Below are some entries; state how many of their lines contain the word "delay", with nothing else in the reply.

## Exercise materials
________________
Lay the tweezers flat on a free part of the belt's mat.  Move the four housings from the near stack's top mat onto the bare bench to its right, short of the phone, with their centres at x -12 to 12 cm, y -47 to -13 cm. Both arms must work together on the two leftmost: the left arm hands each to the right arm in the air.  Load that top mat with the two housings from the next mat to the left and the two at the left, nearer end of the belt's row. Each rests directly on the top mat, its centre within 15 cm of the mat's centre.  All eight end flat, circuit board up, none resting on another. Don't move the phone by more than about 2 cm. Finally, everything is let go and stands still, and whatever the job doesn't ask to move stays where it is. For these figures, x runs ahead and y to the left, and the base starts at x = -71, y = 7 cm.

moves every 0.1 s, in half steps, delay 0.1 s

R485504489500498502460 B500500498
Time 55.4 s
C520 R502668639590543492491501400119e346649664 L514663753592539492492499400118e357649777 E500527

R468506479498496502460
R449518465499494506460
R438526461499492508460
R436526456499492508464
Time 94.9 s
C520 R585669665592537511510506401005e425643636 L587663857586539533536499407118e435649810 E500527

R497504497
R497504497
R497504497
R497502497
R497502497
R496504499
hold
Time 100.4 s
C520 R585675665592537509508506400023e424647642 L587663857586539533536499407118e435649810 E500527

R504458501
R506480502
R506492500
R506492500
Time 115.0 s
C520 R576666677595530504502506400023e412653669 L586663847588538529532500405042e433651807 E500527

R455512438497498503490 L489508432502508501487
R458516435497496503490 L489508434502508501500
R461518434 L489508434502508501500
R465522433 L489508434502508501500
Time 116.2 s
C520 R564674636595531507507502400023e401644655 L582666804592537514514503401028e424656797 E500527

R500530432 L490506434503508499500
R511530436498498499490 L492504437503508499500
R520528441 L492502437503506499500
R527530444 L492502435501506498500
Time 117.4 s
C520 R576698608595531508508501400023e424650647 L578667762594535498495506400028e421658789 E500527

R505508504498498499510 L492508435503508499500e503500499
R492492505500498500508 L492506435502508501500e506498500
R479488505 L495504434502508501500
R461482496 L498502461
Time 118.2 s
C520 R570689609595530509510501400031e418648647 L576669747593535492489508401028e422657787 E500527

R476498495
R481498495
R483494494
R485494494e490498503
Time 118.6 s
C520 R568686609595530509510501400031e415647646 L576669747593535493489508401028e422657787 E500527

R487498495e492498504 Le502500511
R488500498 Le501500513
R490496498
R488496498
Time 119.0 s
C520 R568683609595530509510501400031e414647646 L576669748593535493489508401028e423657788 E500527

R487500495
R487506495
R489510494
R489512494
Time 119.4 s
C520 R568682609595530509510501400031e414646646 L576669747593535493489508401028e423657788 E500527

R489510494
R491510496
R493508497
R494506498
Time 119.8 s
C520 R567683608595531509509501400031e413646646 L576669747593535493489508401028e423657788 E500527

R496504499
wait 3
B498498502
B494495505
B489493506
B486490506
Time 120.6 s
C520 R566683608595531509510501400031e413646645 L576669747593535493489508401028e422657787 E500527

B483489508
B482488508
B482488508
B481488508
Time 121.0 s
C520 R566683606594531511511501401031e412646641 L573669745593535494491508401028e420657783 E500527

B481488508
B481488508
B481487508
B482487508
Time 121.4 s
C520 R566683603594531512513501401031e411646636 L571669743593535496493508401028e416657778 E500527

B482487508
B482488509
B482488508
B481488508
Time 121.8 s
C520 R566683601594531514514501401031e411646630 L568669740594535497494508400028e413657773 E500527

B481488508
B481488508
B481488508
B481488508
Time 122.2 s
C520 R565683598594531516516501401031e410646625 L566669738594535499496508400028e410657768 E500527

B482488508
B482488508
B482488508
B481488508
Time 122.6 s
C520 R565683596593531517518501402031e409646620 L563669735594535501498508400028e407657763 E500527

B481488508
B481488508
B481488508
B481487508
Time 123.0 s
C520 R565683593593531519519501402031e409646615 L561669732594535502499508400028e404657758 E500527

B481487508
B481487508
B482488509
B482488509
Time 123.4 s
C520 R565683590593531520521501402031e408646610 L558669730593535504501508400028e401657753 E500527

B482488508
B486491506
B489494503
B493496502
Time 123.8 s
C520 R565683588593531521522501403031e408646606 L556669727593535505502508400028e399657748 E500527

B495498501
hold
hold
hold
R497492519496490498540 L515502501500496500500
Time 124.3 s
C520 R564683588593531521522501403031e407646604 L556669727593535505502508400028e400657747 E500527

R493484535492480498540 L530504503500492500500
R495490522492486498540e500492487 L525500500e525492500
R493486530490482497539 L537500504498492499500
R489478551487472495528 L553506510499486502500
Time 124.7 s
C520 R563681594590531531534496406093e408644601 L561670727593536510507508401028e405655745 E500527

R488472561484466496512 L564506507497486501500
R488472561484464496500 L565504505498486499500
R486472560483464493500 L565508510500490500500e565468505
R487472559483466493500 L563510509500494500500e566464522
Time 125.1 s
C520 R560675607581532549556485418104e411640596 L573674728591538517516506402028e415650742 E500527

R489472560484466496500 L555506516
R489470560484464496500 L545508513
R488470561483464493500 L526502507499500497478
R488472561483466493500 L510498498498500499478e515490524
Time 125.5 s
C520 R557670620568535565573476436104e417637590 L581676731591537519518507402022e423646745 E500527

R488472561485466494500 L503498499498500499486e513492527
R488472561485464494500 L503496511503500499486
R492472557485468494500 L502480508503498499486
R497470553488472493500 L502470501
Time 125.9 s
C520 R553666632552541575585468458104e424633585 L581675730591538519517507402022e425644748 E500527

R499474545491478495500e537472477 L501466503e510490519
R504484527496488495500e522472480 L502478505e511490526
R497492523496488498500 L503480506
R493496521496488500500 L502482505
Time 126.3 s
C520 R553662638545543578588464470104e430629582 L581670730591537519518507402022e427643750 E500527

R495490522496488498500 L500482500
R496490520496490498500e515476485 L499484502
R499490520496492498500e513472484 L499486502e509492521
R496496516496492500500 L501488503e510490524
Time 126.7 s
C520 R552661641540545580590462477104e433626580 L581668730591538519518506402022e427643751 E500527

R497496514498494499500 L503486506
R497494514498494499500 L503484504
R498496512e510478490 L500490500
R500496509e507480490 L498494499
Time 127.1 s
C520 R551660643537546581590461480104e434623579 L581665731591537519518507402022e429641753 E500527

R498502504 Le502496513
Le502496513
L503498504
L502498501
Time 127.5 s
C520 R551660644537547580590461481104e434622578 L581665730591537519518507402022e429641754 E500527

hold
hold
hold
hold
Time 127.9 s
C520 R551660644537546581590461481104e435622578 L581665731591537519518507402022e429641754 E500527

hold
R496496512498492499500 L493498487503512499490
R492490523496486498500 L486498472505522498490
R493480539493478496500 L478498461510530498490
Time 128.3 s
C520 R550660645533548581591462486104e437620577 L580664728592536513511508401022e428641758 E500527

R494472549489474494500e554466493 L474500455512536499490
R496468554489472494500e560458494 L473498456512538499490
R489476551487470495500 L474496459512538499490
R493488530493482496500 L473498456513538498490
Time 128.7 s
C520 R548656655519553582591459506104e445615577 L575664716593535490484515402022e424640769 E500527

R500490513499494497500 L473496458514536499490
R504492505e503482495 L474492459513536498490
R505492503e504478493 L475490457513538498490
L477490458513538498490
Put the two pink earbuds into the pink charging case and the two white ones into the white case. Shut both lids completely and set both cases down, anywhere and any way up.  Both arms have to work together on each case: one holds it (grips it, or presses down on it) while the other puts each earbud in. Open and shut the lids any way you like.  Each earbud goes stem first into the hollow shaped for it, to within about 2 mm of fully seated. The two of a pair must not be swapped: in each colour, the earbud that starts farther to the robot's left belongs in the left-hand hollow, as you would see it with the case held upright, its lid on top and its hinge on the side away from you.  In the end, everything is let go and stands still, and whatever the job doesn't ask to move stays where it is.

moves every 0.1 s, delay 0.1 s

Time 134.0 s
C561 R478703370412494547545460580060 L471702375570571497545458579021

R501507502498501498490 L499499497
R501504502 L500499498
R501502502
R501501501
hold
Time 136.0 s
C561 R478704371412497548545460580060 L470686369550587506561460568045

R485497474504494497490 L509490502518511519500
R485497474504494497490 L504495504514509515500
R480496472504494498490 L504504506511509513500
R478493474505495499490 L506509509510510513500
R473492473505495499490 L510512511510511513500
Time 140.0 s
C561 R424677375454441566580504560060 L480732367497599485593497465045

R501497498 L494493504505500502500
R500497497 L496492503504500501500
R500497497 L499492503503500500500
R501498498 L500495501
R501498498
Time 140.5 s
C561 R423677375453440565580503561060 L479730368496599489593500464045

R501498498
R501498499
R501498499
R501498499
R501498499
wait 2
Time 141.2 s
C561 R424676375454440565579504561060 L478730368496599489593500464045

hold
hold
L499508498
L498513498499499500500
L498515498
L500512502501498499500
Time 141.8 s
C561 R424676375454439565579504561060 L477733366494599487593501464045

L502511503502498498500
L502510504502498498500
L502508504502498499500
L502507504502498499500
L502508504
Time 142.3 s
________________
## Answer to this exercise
2